What change would seem to probalistically start the system with one or more arrays in degraded mode? You have to be more specific with your comments.
My understanding of the dracut change (in dracut-013-19.fc16) was that instead of relying on scsi_wait_scan it would run mdadm incrementally until the array can be started. This doesn't mean the array is complete, however, and arguably there isn't any way to know if the array is ever going to complete. Consider the case of a RAID6: the array is startable with N-2 drives, but it isn't complete until N drives. Do you start it at N-2? Do you wait for N (what is a drive is missing?) Do you wait for N but time out after some time T if you have at least N-2 drives available?
For the record: I have verified that the system can boot even with one drive physically removed.

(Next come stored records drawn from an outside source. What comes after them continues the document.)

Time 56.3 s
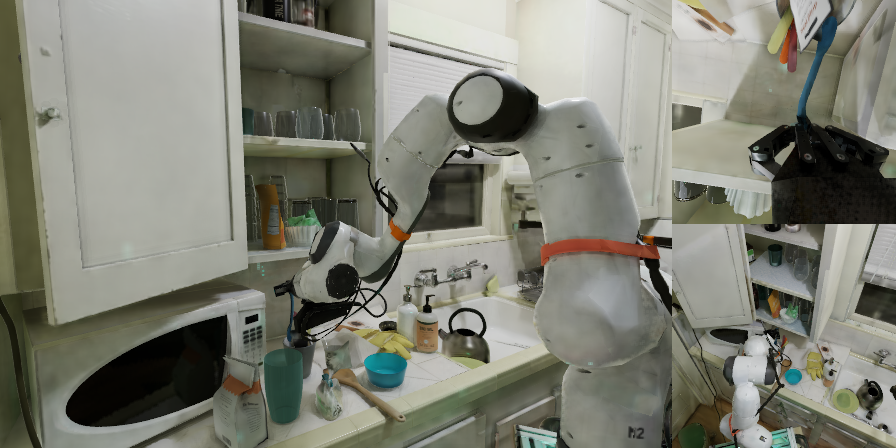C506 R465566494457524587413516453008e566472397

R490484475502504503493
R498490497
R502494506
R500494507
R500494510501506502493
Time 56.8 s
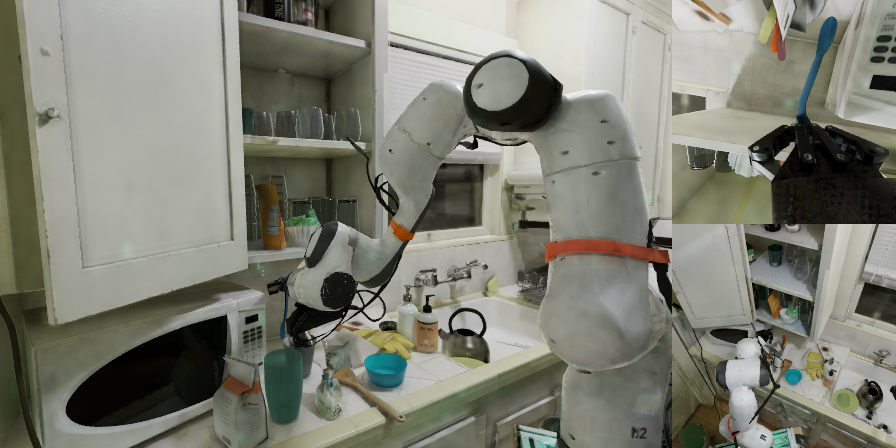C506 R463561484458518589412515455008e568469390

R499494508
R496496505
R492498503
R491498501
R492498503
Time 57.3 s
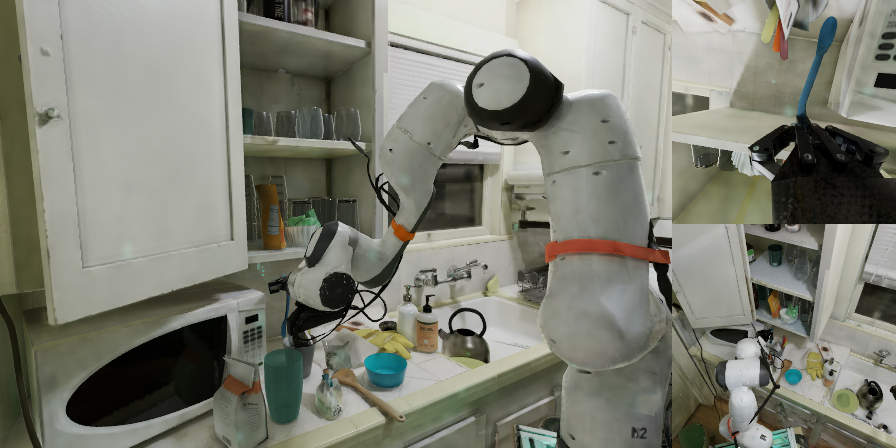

mdadm arrays now start as soon as possible in a state called auto-read-only. This state will not dirty the array unless the filesystem above initiates a write. In this way, we keep the array clean until the last possible minute, and if no final drives have shown up by the time the file system finally starts issuing writes, then we go ahead and switch to read-write mode and treat the array as degraded. As a practical matter, since udev processes events sequentially during boot up, we generally have all of our devices before the filesystem ever writes to the device (this is because the queued up device events are generally before the queued up filesystem available udev event, although this behavior is not guaranteed). However, in the event that the device goes live before all devices are present, and you want to minimize resync time, then I suggest you add a bitmap to the device as that will limit resyncs to just those sections of drives that were dirtied prior to the drive being readded. This can reduce resync times from days on huge arrays to just minutes. It does, however, come at the cost of some small overhead and latency on write requests.
dracut-013-19.fc16 has been pushed to the Fedora 16 stable repository. If problems still persist, please make note of it in this bug report.
This fix as currently implemented is NOT SAFE. I just had an array failure because of this -- dracut brought up the array with 3 drives (insufficient for making the disk operate, as this is a RAID-6 with 6 drives) and now the kernel refuse to load the rest of the drives as their serial numbers don't match. mdadm --assemble --force seems to work, and I'm hoping for minimal loss of actual content, but in effect this "fix" has promoted a boot failure into a data loss event.
There should be no data loss, but there also shouldn't have been an event counter update. Can you elaborate on dracut bringing the raid array up with three devices please? What happened afterwards, did the machine attempt to continue booting up, was it power cycled, how did you end up getting to the point that the drives no longer saw each other as in sync? If you could relay the entire sequence of events, starting from the last time the machine was shut down until you issued the --assemble --force, that would be most helpful.
This is what I *know* of the sequence: - The machine went down for a kernel update on Feb 4. - The machine never came back on. I incorrectly guessed that this was due to an SELinux relabel. - I didn't have a console on the machine, so I reset it after about 24 hours. - When it didn't come back online after several hours, I attached a monitor, and found that it was sitting at the dracut shell, with three drives pulled into /dev/md1 and /dev/md3. Oddly enough /dev/md2 (on the same drives) was correctly assembled.